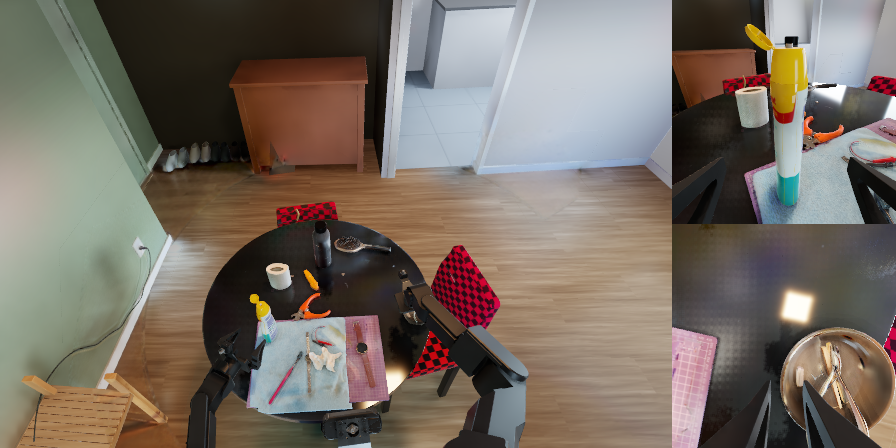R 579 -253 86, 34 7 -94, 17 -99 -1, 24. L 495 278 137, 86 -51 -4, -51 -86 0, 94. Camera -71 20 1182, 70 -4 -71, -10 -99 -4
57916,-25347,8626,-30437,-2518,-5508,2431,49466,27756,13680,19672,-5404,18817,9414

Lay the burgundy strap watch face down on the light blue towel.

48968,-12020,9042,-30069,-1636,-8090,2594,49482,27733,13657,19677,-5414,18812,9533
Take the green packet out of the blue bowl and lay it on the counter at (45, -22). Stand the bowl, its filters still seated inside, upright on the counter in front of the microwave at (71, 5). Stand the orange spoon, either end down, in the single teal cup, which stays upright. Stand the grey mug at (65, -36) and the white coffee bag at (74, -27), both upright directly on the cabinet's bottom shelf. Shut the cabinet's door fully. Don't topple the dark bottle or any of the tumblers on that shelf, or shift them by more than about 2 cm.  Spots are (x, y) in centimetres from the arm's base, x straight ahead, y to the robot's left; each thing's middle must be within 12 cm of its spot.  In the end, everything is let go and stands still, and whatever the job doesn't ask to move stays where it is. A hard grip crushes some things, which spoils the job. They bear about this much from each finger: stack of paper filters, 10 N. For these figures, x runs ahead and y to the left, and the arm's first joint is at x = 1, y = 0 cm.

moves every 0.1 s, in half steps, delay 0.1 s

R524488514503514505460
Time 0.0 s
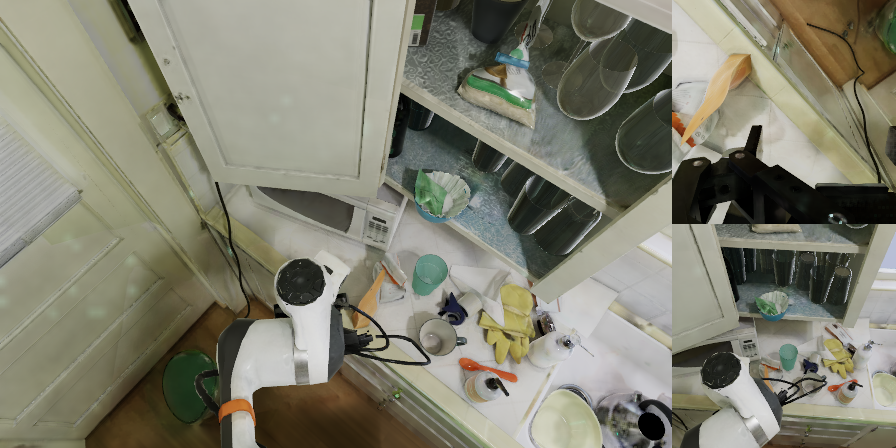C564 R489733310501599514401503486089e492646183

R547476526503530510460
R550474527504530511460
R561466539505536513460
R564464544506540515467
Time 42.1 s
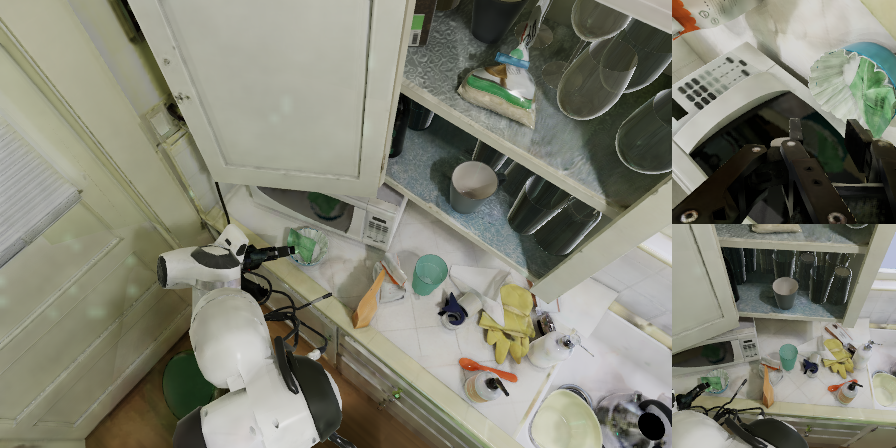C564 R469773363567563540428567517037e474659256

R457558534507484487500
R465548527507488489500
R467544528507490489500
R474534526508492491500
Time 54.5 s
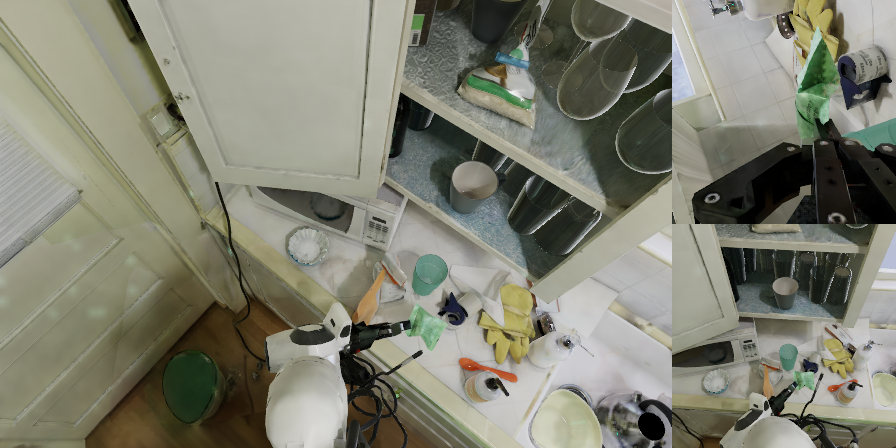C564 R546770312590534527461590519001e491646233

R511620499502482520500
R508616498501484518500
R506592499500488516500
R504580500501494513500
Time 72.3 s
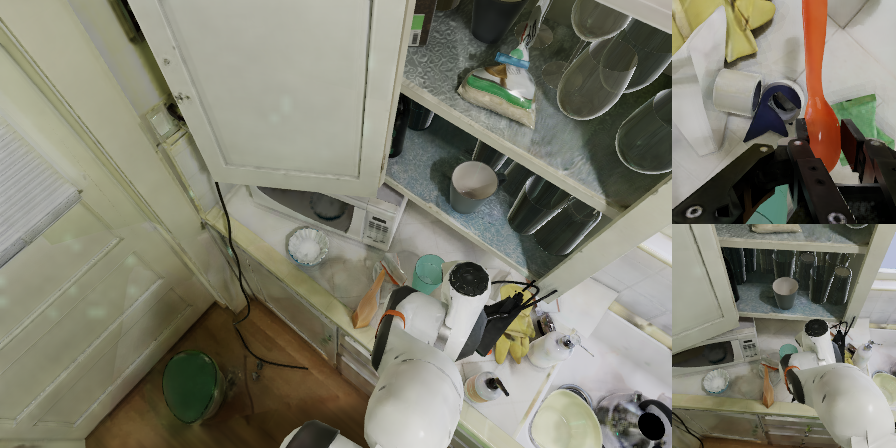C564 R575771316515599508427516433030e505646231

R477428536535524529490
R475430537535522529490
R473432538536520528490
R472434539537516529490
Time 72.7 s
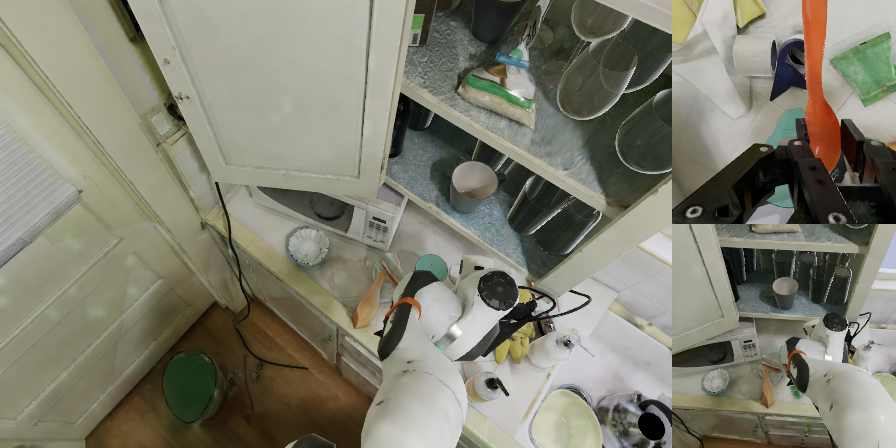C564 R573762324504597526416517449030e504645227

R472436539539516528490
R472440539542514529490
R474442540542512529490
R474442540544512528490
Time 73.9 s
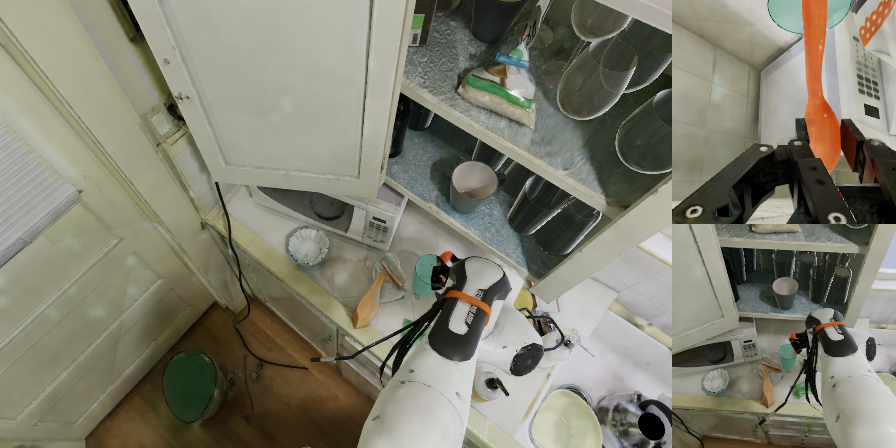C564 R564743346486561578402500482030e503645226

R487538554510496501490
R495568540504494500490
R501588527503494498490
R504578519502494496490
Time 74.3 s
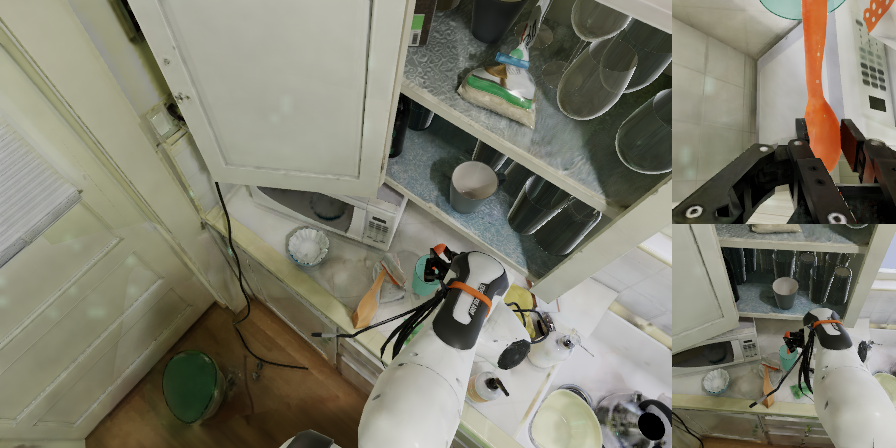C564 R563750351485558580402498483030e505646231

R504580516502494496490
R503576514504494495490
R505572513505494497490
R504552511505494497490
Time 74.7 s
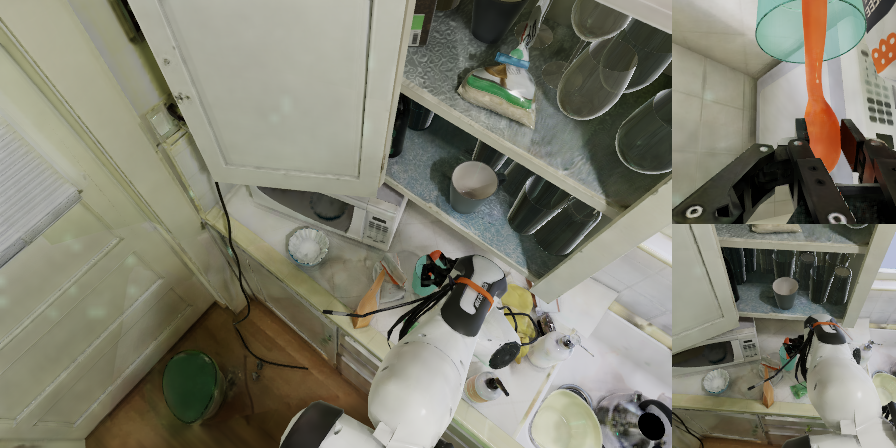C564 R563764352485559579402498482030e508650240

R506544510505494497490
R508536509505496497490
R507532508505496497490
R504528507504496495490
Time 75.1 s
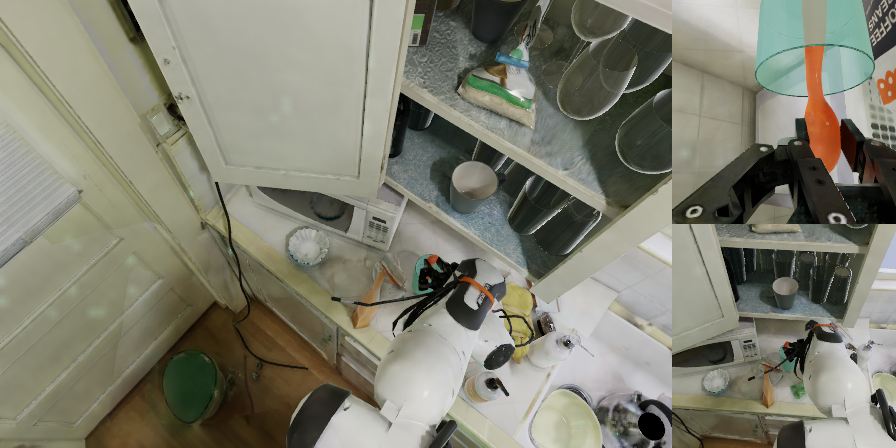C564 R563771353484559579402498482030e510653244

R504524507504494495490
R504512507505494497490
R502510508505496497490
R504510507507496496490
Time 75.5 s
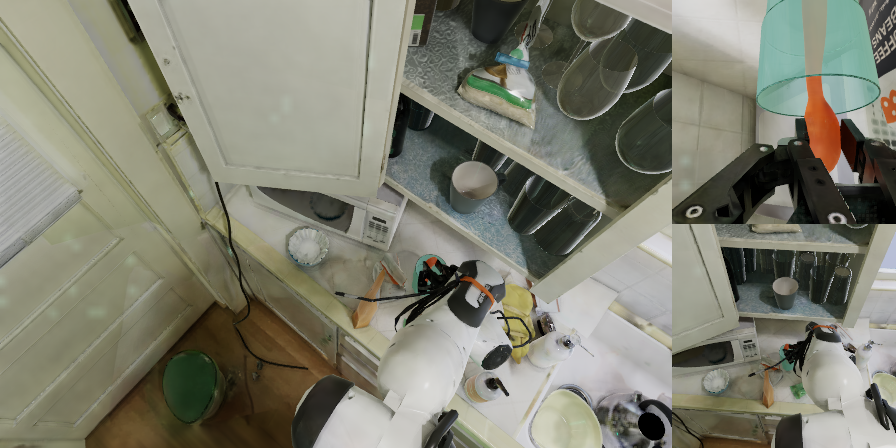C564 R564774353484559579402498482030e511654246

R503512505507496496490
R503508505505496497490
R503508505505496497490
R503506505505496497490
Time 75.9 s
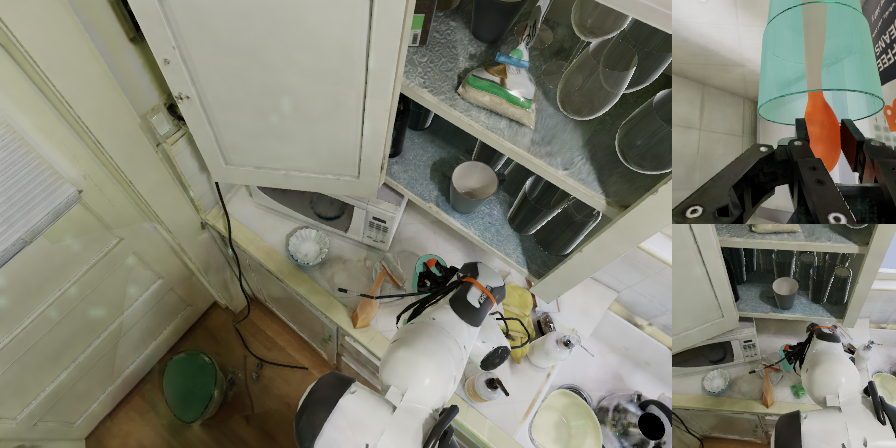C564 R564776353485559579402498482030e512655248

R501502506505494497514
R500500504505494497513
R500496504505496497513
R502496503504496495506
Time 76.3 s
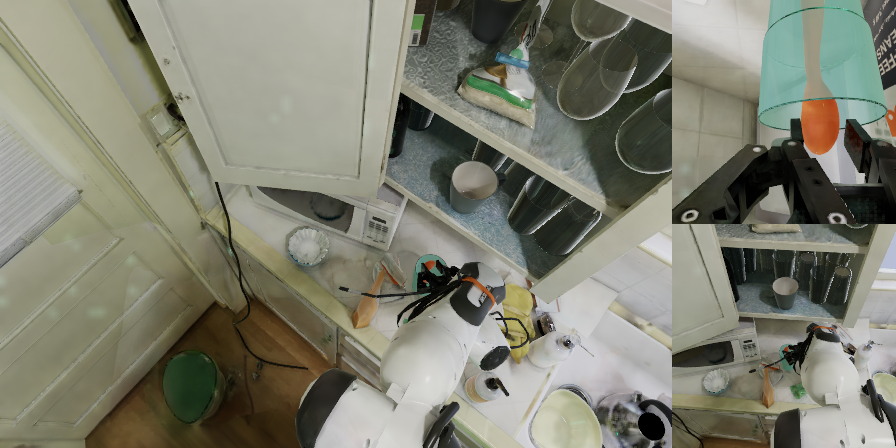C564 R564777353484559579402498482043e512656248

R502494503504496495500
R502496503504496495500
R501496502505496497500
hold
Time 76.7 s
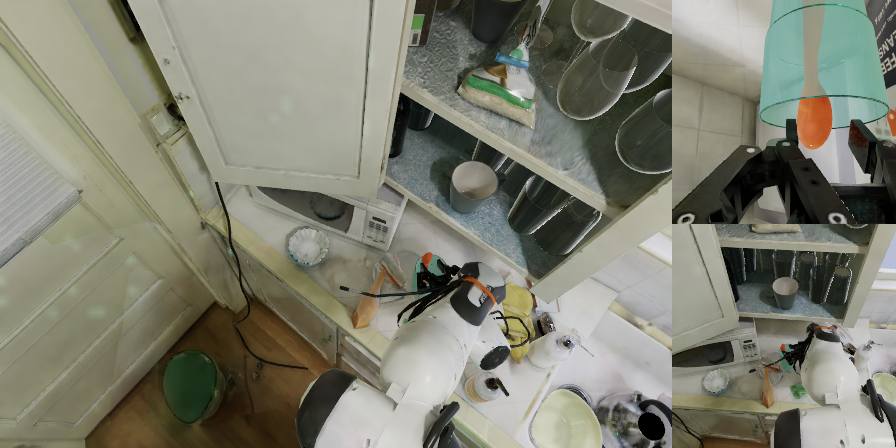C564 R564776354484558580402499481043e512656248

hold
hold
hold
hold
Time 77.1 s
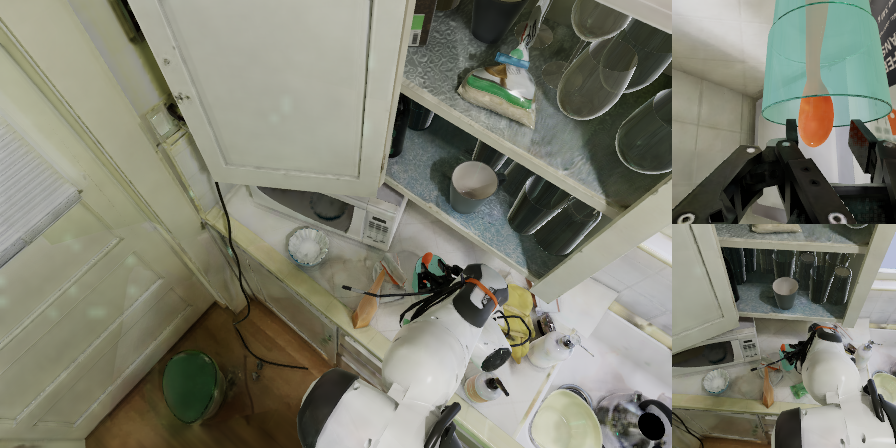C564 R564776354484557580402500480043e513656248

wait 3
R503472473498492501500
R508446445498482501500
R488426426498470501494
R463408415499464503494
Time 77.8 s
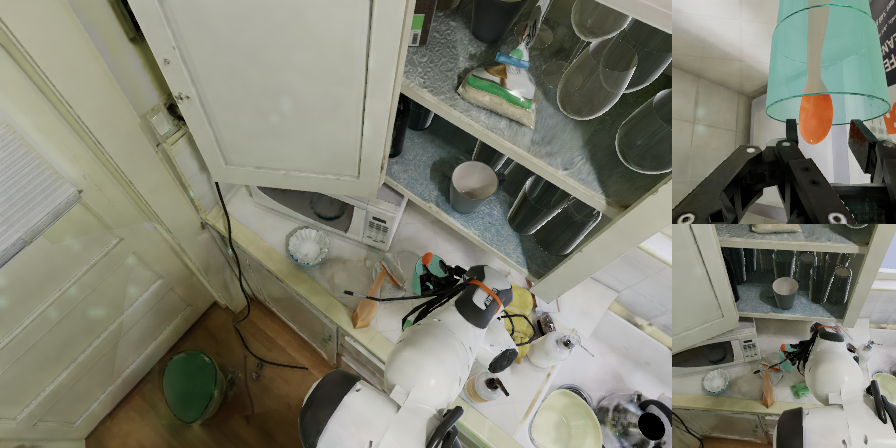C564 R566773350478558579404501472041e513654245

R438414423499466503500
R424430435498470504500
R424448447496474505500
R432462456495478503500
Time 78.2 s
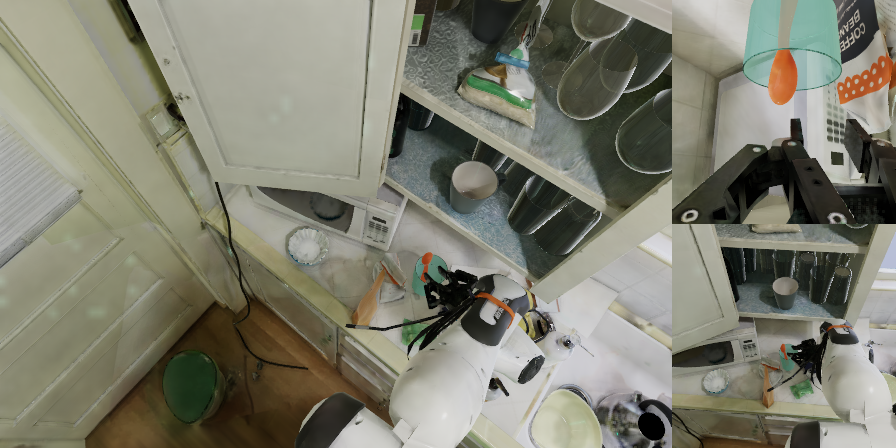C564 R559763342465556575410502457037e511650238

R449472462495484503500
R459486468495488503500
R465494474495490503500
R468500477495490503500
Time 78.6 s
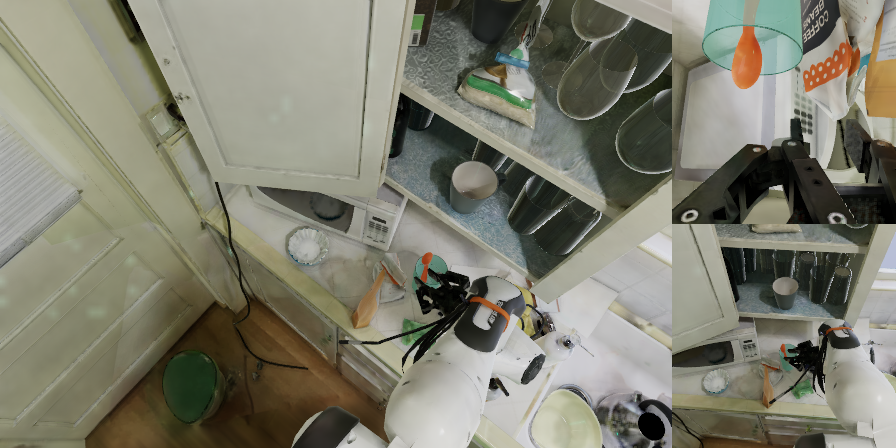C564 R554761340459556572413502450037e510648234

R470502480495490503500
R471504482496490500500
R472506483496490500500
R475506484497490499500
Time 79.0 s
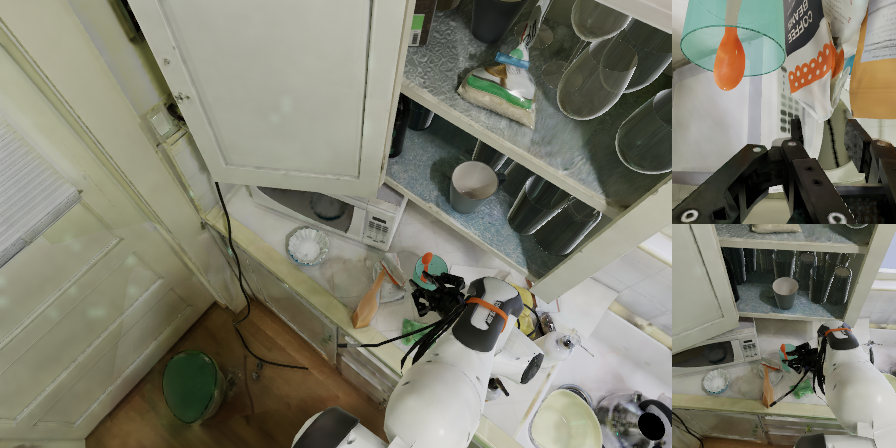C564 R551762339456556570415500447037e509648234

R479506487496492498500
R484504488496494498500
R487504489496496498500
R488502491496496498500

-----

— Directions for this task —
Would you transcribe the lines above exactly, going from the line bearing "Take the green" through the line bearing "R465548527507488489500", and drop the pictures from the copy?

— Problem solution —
Take the green packet out of the blue bowl and lay it on the counter at (45, -22). Stand the bowl, its filters still seated inside, upright on the counter in front of the microwave at (71, 5). Stand the orange spoon, either end down, in the single teal cup, which stays upright. Stand the grey mug at (65, -36) and the white coffee bag at (74, -27), both upright directly on the cabinet's bottom shelf. Shut the cabinet's door fully. Don't topple the dark bottle or any of the tumblers on that shelf, or shift them by more than about 2 cm.  Spots are (x, y) in centimetres from the arm's base, x straight ahead, y to the robot's left; each thing's middle must be within 12 cm of its spot.  In the end, everything is let go and stands still, and whatever the job doesn't ask to move stays where it is. A hard grip crushes some things, which spoils the job. They bear about this much from each finger: stack of paper filters, 10 N. For these figures, x runs ahead and y to the left, and the arm's first joint is at x = 1, y = 0 cm.

moves every 0.1 s, in half steps, delay 0.1 s

R524488514503514505460
Time 0.0 s
C564 R489733310501599514401503486089e492646183

R547476526503530510460
R550474527504530511460
R561466539505536513460
R564464544506540515467
Time 42.1 s
C564 R469773363567563540428567517037e474659256

R457558534507484487500
R465548527507488489500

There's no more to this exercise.